Mapping the Pareto Optimal Design Space for a Functionally Deimmunized Biotherapeutic Candidate
by Regina S. Salvat, Andrew S. Parker, Yoonjoo Choi, Chris Bailey-Kellogg, Karl E. GriswoldThe immunogenicity of biotherapeutics can bottleneck development pipelines and poses a barrier to widespread clinical application. As a result, there is a growing need for improved deimmunization technologies. We have recently described algorithms that simultaneously optimize proteins for both reduced T cell epitope content and high-level function. In silico analysis of this dual objective design space reveals that there is no single global optimum with respect to protein deimmunization. Instead, mutagenic epitope deletion yields a spectrum of designs that exhibit tradeoffs between immunogenic potential and molecular function. The leading edge of this design space is the Pareto frontier, i.e. the undominated variants for which no other single design exhibits better performance in both criteria. Here, the Pareto frontier of a therapeutic enzyme has been designed, constructed, and evaluated experimentally.
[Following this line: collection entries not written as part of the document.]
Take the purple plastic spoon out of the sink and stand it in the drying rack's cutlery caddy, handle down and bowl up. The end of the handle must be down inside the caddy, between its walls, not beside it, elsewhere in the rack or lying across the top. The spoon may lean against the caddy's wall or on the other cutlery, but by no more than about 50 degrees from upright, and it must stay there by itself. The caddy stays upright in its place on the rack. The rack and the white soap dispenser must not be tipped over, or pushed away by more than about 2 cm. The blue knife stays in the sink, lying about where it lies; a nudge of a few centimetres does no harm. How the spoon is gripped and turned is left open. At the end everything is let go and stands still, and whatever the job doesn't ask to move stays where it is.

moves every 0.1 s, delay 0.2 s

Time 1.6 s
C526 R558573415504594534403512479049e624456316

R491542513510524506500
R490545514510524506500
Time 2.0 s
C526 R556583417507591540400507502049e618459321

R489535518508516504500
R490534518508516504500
Various measures of protein performance were found to map a functional sequence space that correlated well with computational predictions. These results represent the first systematic and rigorous assessment of the functional penalty that must be paid for pursuing progressively more deimmunized biotherapeutic candidates. Given this capacity to rapidly assess and design for tradeoffs between protein immunogenicity and functionality, these algorithms may prove useful in augmenting, accelerating, and de-risking experimental deimmunization efforts.